The files, once kept by the invading Japanese army in northeast China, are a response to Japan’s right-wing politicians’ denial of Japan’s wartime crimes in China.
The documents represent only a small portion of the nearly 100,000 wartime Japanese files retrieved underground during construction work in the early 1950s, said Yin Huai, president of the Jilin Provincial Archives in Changchun, capital of Jilin Province. Ninety percent of the files are in Japanese.
The invading troops buried some of their archives while fleeing Changchun, the then “capital” of the puppet Manchu State, in wake of a war with the Soviet Union, as they had no time to burn the documents.
Twenty-five files revealed conditions at some “comfort stations,” including ratios between Japanese soldiers and “comfort women” and details of gruesome rapes.

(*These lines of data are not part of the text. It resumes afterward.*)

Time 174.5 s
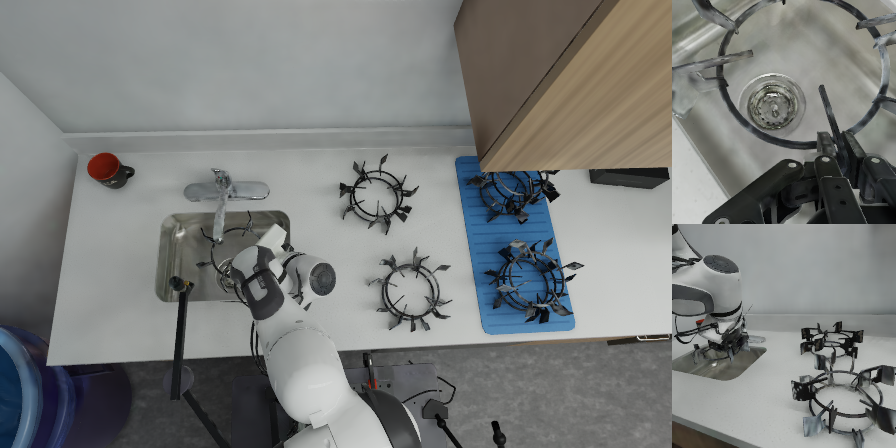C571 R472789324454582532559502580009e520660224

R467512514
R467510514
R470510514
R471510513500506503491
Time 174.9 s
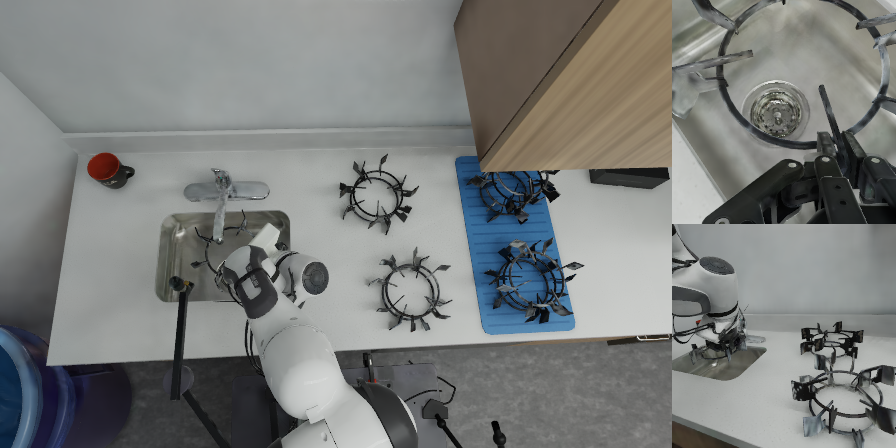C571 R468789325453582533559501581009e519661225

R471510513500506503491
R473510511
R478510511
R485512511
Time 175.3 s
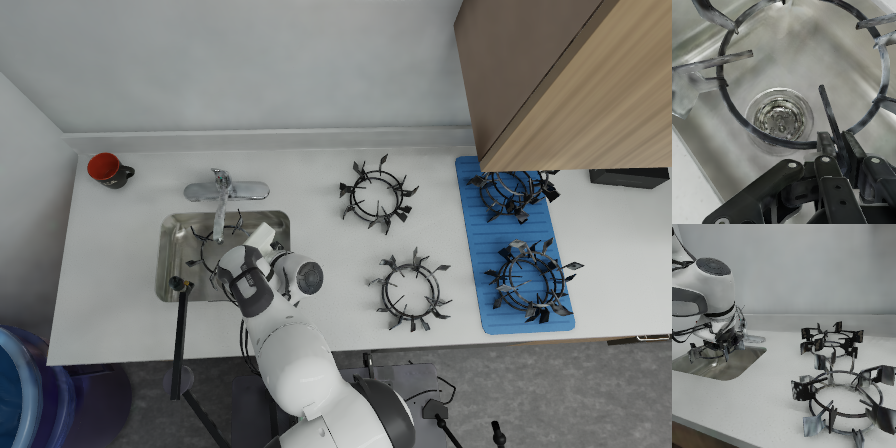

The files also showed that the Japanese troops used “public money,” evidence of organized activities, when setting up “comfort stations” and abducting and trafficking Chinese women and forcing them into sex slavery.
Among six other documents, there are Japanese newspapers published on December 23, 1937 depicting gruesome killings during the Nanjing Massacre. The newspaper reported that Japanese invaders killed 85,000 people within three days.
Japanese soldiers wrote about troops raping local women. “Japanese armies raped tens of thousands of women in Nanjing, including a 12-year-old girl, and many were even killed thereafter. The crimes were appalling,” said one letter.